Jika digabungkan dengan banyak contoh pemalsuan lainnya, secara umum dapat dinyatakan bahwa ada beberapa jenis penipuan (khususnya dalam lukisan dan produk seni pada umumnya): Pertama, terutama untuk keuntungan, dengan memanfaatkan nilai karya langka dan banyak dicari (terutama karya klasik). Kedua, beberapa seniman menciptakan karya palsu untuk mendapatkan pengakuan, ketenaran, atau bahkan untuk mengejek mereka yang sebelumnya menolak atau mengabaikan karya mereka. Ketiga, untuk promosi (karena preferensi pribadi, kenalan, atau favoritisme), atau untuk mencemarkan nama baik/merusak reputasi (karena iri hati, cemburu, atau alasan politik , agama, atau rasial). Keempat, tidak disengaja, tetapi jarang terjadi. Misalnya, selama masa magang, beberapa seniman belajar dengan meniru lukisan dengan sangat akurat sehingga seseorang benar-benar membelinya... Ada juga kasus "meniru" banyak karya dan kemudian menciptakan "karya" baru dengan gaya penulis tersebut. Ini disebut plagiarisme gaya. Niat awalnya adalah untuk belajar dan meniru, tetapi jika itu untuk keuntungan dan menyebabkan kerugian yang mengganggu pasar, maka itu masih dapat dianggap sebagai kejahatan.
3. Dari kasus-kasus di atas, dua pelajaran mendasar dapat ditarik: Pertama, sebagian besar seniman yang terlibat dalam penipuan dan penggelapan adalah seniman berbakat, tetapi mereka melakukan kejahatan karena keserakahan akan uang (keinginan akan kekayaan) dan ketenaran (keinginan akan pengakuan).

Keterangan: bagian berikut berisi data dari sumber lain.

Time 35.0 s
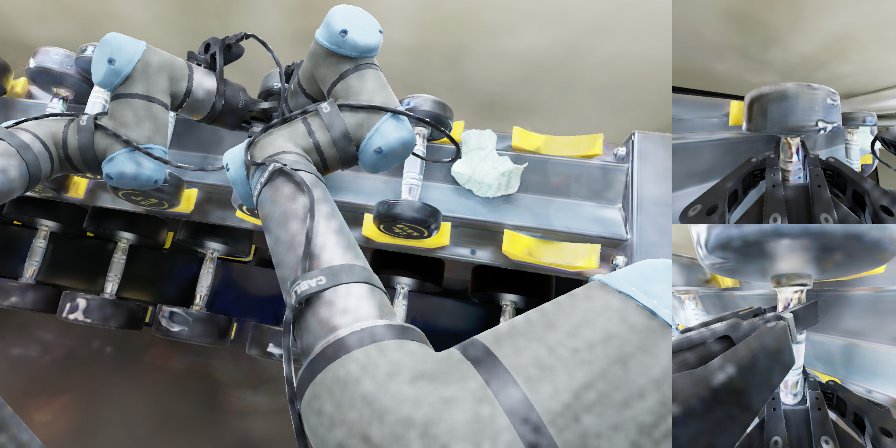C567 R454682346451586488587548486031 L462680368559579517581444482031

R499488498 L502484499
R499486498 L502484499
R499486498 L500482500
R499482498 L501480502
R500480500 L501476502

Oleh karena itu, pendidikan dan penanaman ideologi politik dan etika sama pentingnya dengan makanan dan air sehari-hari. Kedua, seniman mungkin terampil dan berpengetahuan dalam profesi mereka, tetapi seringkali mereka tidak memahami hukum dan tidak "hidup dan bekerja sesuai dengan konstitusi dan hukum." Sementara itu, dalam masyarakat yang menjunjung tinggi supremasi hukum, pemahaman, penguasaan, dan penerapan hukum bukan hanya fondasi tetapi juga sumber pengetahuan hidup yang penting dalam perilaku dan tindakan. Pelajaran dari negara-negara beradab: Pendidikan hukum bagi semua warga negara adalah cara terbaik untuk mencegah, meminimalkan, dan menghilangkan kejahatan. Hukum adalah fondasi untuk membangun rumah moralitas. Fondasi yang kokoh membuat rumah menjadi kuat, tahan lama, dan tahan terhadap badai, angin, dan perubahan.